Fair: There is a slight wrinkling but no cracking of the resin occurs.
X: Large stiffness, resin cracking occurs when bent.

＊１：難燃性は６回平均の数値

* 1: The flame resistance is an average of six times

  As apparent from the results described in Table 1 above, a resin-processed cloth processed with a treatment liquid containing the nonionic aqueous polyurethane resin composition of the present invention has sufficient flame retardancy, and the present invention It was demonstrated that the nonionic waterborne polyurethane resin composition of the present invention is excellent in stability in an acidic solution.

  The nonionic water-based polyurethane resin composition of the present invention is stable under acidic conditions and is excellent in flexibility of a coating film, and is also excellent in flame retardancy despite the use of a small amount of phosphorus compound. For special clothing, for interiors of transport vehicles such as cars, aircraft, buses and railway cars, for furniture (chair, sofa, curtains, closets, etc.), as well as for housing, public facilities such as hotels, cinemas and public halls.

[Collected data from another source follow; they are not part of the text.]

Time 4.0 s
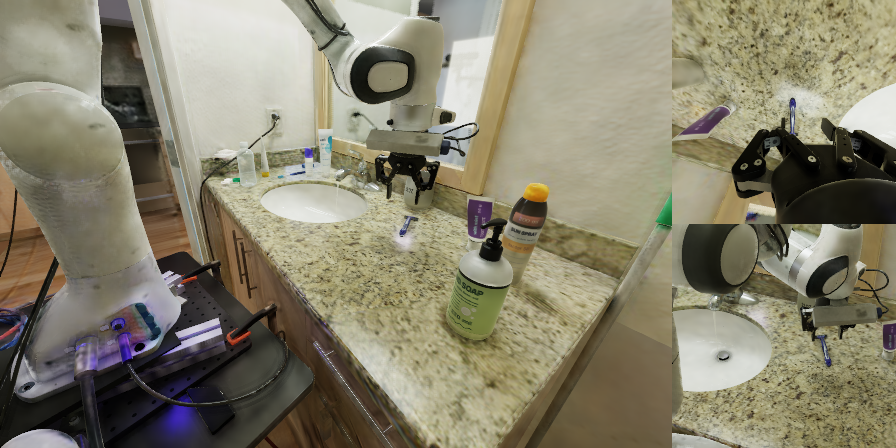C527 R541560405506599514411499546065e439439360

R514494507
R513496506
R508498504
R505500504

Since it is suitable not only for building materials to be used or for paints, but also for applications such as electronic circuit board materials, it is extremely industrially significant.

Claims (6)

An nonionic group characterized by containing at least one compound selected from an isocyanate group-containing urethane prepolymer having a nonionic group and a phosphorus-based compound represented by the following average composition formula (I): Aqueous urethane resin composition;
Average composition formula (I):

However, in the above formula, n represents a number of 2.6 to 10, m represents 0 or 1, R independently represents a hydrogen atom, an alkyl group or a phenyl group, A represents a single bond, -C (CH _{3) 2 -, - SO 2} -, - S- or an -O-. The nonionic water based urethane resin composition according to claim 1, wherein the isocyanate group-containing urethane prepolymer having a nonionic group has a polyethylene oxide chain.   Furthermore, the nonionic water based urethane resin composition described in Claim 1 or 2 which mixes a chain extender and water. The isocyanate group-containing group urethane prepolymer having a nonionic group is a polymer polyol, and an isocyanate-containing urethane prepolymer obtained by reacting a polyoxyethylene group-containing diol with an organic polyisocyanate. The nonionic water-based urethane resin composition described in any one of items 1 to 3. The isocyanate group-containing urethane prepolymer having a nonionic group is reacted in advance with a polyisocyanate obtained by reacting a part of the isocyanate group in the isocyanurate of diisocyanate with methoxypolyethylene glycol, and a polymer polyol The nonionic aqueous urethane resin composition according to any one of claims 1 to 3, which is an isocyanate group-containing urethane prepolymer obtained by   A paint comprising the nonionic aqueous urethane resin composition according to any one of claims 1 to 5.